Budget offers only a smattering of savings for Canadian families

ROB CARRICK -n The Globe and Mail

Wait till next year, Canada.

Vancouver Mortgage Broker

nance Minister Jim Flaherty holds a press conference in the media lock-up prior to tabling the budget in Ottawa on Feb. 11, 2014.

While there’s a lot of talk about easing the financial burden on families in the federal budget, the actual savings are at best minor. In fact, the most notable tax measure for the average person was one that will make cigarettes more expensive.

People anticipating income splitting for families and a doubling of the limit for tax-free savings accounts should check back 12 months from now, when the government introduces a budget it will take into the next election campaign. For now, the budget is most interesting as a document of how important the middle class has become in federal politics.

What’s actually being done for consumers? Mainly, the government will lean on business to lower prices, eliminate fees and improve disclosure to customers.

The budget will also address the use of some types of trusts and offshore vehicles by high-net-worth families to minimize taxes, boost a tax credit to help defray the costs of adopting a child and make it a little easier for some young people to qualify for student loans.

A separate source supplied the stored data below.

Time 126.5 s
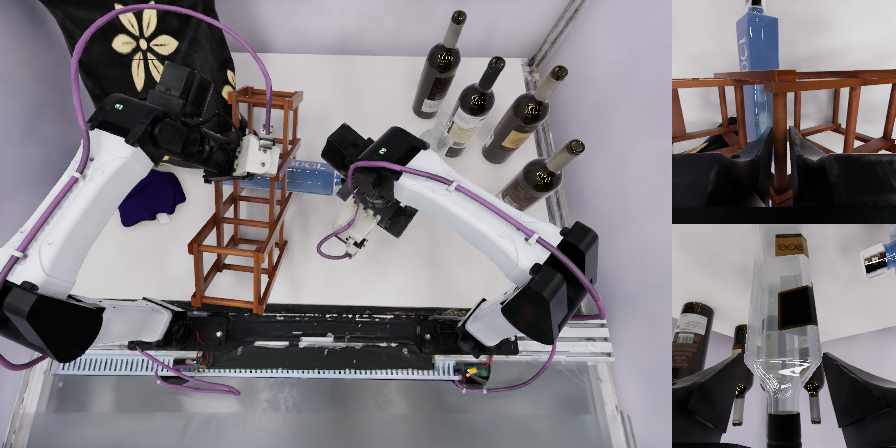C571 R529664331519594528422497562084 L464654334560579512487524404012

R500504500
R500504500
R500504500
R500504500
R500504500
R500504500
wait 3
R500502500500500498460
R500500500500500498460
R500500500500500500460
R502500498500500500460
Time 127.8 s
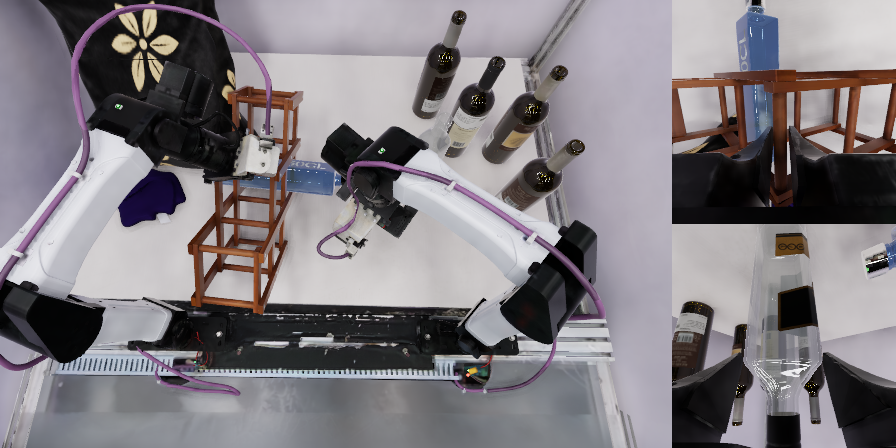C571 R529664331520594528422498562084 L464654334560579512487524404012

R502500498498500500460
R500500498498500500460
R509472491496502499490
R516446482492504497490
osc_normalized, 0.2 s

Measures to prevent virtual currencies like bitcoin from being used for money laundering or to finance terrorism were also announced.

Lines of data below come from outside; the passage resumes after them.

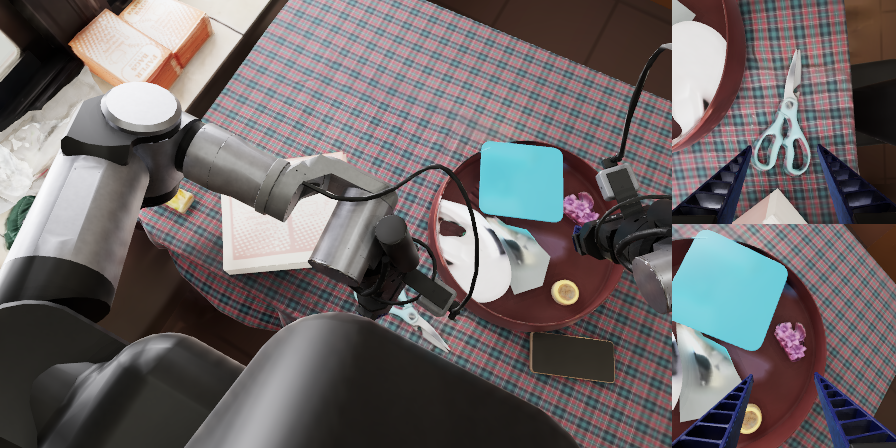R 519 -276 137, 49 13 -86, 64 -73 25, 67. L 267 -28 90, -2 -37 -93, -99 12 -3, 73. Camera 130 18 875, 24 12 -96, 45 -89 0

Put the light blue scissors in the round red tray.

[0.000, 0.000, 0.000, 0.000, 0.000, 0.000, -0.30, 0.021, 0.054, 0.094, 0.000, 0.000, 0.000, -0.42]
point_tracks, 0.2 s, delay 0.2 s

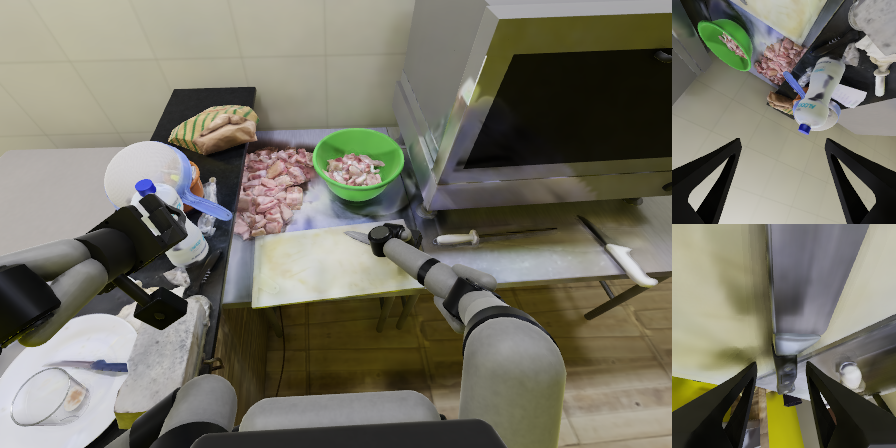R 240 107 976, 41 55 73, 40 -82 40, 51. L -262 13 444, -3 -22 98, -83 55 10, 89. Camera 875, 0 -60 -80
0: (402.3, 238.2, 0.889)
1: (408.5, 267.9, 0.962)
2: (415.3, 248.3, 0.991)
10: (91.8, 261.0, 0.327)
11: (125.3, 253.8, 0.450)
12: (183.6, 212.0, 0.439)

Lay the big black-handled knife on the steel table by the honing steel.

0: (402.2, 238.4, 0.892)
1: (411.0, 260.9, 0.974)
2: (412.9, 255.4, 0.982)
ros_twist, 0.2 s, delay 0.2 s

Top consumer themes set out by the government:  Get prices down for wireless phone services with legislative changes that will increase competition, address the Canada-U.S. price gap on consumer goods with new laws to prevent unjustified price discrimination against Canadians and push back against the financial industry with a few small measures.

Charging customers a fee to receive a printed copy of their credit card statement will be prohibited. To improve disclosure, the government will require lenders to better explain collateral charge mortgages, which differ from traditional mortgages because they make switching banks more expensive for consumers. Without outlining any specific concerns, the government also announced a review of Canada Deposit Insurance Corp. to ensure it adequately protects the savings of Canadians in light of lessons learned in the financial crisis and more recent banking developments. CDIC protects up to $100,000 in bank accounts and term deposits.

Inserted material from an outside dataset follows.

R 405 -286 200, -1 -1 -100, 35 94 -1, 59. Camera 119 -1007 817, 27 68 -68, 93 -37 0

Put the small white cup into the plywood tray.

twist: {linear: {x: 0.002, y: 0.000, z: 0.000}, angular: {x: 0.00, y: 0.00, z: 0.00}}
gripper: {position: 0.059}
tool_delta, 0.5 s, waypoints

High-net-worth families are the focus of budget measures that will limit the tax benefit of having a deceased person’s assets moved into a financial structure called a trust. Income from assets in a trust would, with a few exceptions, eventually be taxed at the highest rate.

Adoptive parents will benefit from an increase in the adoption tax credit to $15,000 from $11,774. The credit is designed to defray the costs of adopting a child and will be indexed to inflation for future years.

A small change on student loan rules will help more young people qualify for financial assistance. The budget would eliminate the value of cars and trucks owned by students in assessing whether they qualify for a loan.

Conspicuously absent in the budget are the boutique tax breaks seen in previous years – tax credits for your kid’s art lessons and hockey fees and your own spending on bus passes.

Taxes actually go up in one instance. The excise duty on cigarettes will rise to $21.03 per carton of 200 from $17.